OBJECTIVES: Gastrointestinal stromal tumors (GISTs) are mesenchymal tumors that express type 3 tyrosine kinase receptors and are thought to develop from the neoplastic transformation of the interstitial Cajal cells. The present study was performed to morphologically and immunohistologically evaluate GISTs, to compare their qualities using a GIST risk categorization system, and to identify the diagnostic and prognostic parameters of GISTs.

MATERIAL AND METHODS: A total of 27 patients with GISTs underwent treatment and were followed up at the Gaziosmanpaşa Taksim Training and Research Hospital. Descriptive statistics was used to calculate the mean and median values. Survival analysis was performed by the Kaplan-Meier method. The analyses were performed using the SPSS version 22.0 software.

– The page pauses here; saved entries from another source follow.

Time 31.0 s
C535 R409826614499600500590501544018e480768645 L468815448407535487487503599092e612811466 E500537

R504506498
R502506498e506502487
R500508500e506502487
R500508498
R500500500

RESULTS: The mean follow-up time was 3.5 (5 months to 13 years) years. The mean age was 60.4 (29-82) years. The tumors were localized in the stomach (62.9%), extraintestinal areas (14.8%), intestine (7.4%), esophagus (7.4%), and rectum (7.4%). Twenty-four patients were classified according to the Fletcher system. Of these patients, 7 (25.9%) were classified as very low risk, 8 (29.6%) as low risk, 7 (25.9%) as intermediate risk, and 2 (7.4%) as high risk. Twenty-four patients underwent surgery. Of the 3 patients who did not undergo surgery, 1 had metastatic disease at the time of diagnosis, and 2 had mini- or micro-GISTs in the stomach. On endoscopic surveillance, all tumors remained stable. Three out of the 27 patients were lost to follow-up. Two patients developed recurrence, and 1 patient died of GIST.

CONCLUSION: We analyzed the clinical and pathological characteristics of GIST. The most common site of tumor origin was the stomach. The size, mitotic index, and Ki-67 values were to be found high in intermediate- and high-risk groups and metastatic diseases.